While I’m not convinced that my longevity as a blogger is a given, I do understand that if I don’t put out content, people won’t read. Even if it’s crap, it’s out there and someone will eventually stumble over it like a tricycle in the yard. However, the demands of my real job are going to cut into my ability to keep up with this. Why? Because, I spend more time on the road and have less time in the evening to write. I have to balance this with other stuff like shirt designs and family. So, it’s safe to say that I may not make my long standing quota of three posts a week. Believe me, if I could do this for a living, full time, I would.
In fact that segues right into my point, the future. Call it “Writing as a white space.” For those of you not familiar with the term, it means that exploring a part of the business that I have not yet capitalized on, yet. I started out blogging. I moved onto shirt design. I moved into social media. I blogged more about how all of those concepts work together. I made money on the shirt side, but not the other stuff. Granted, some of the shirt money might have come from those other input channels but most of my sales are because someone went searching blindly on a shirt site or search engine and landed on my designs and clicked “ADD TO CART”.
So, why not use the shirt business to sell some books? Now, I’m talking about selling other people’s books. I’m talking about writing my own. It’s something I’ve been kicking around for awhile now and I better jump on it soon. Why?

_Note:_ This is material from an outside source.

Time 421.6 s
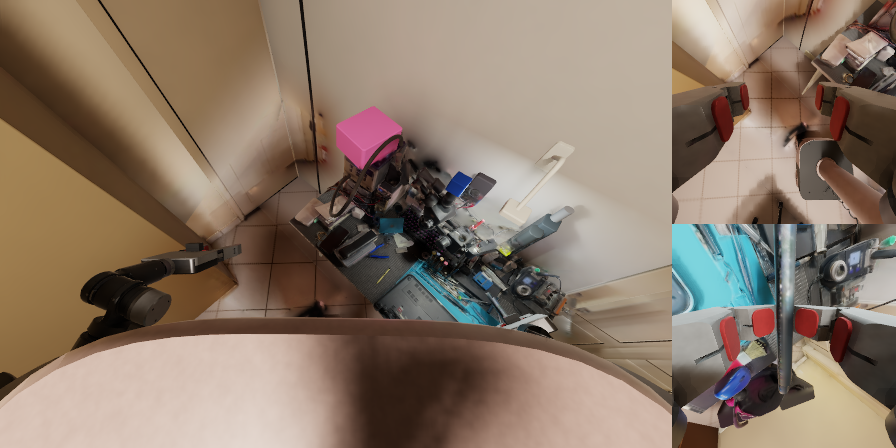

Self publishing is right up my alley because I’m a cheap ass, lazy entrepreneur. As a kid, I had this dream of being a writer. When I was 12, I wrote my first story. When I was thirteen, I wrote my second one. When I was fourteen, I wrote my third one. When I was fifteen, I quit writing.
In those three years, I wrote the stories but did nothing else with them. I had delusions of actually being a paid writer and didn’t think about getting a publisher or what it costs to print and sell a book or the actual need for my work in the market. When I realized that, it was either never going to happen or take a while to happen, I switched game plans. In either case, it was not profitable. But, I held onto the works just in case. Hell, those stories are probably sitting on a 5 ¼ “ floppy disk somewhere in my parents’ house.
20 years ago, I could never conceive of actually becoming a published author, but, in today’s world, a writer can simply write, upload and sell their work for Kindles and Nooks and bypass publishers all together. Some have actually sold a million copies of their books, strictly through ebook sales. So, I am going to try an experiment. I am going to write a book on exactly what I’ve done in the last few years from the business side. I will then attempt to sell it on Amazon or through my site (Those details are sketchy). If I can make a case to myself that it is worth me putting forth the time to write something with the expectation of being paid for it, then I will revisit the idea of creative fiction. Believe me, I still have stories floating around in my head that my nearest and dearest friend/editor has told me to get written.
The caveat is that I have to see a significant interest in this venture before I take the time to attempt a 300 page novel. I just don’t have that kind of free time. Not to mention, I have a few friends with degrees in English and teaching that would probably want to see me DIAF if I actually wrote something and tried to sell it for profit.
The reason I am trying to fast track this experiment is that the new fad smell of self publishing and Kindles are probably going to wear off, soon. Stephen King had once said (paraphrased) that “Ebooks would account for probably 50% of all book sales by 2013. Maybe 2012.” However, he also says that people get tired of the new toys.
By that note, I have an ever shrinking window of opportunity to establish myself before the fad of ebooks or self publishing becomes the MySpace or worse, Friendster of writing avenues.
I still plan to blog as much as possible because I have a great source of material, my kid. Still, the point of MAMS was to rant and rave over the decline of entertainment via the distorted view of a pop culture observer. Those posts take a lot more time to prepare and vet and I have neither the time nor the ambition to do actual research.
I do hope those 4.5 readers I still may have will keep on reading but don’t be surprised if you wake up on a Monday, Wednesday or Friday and don’t see anything new… or worth reading for that matter.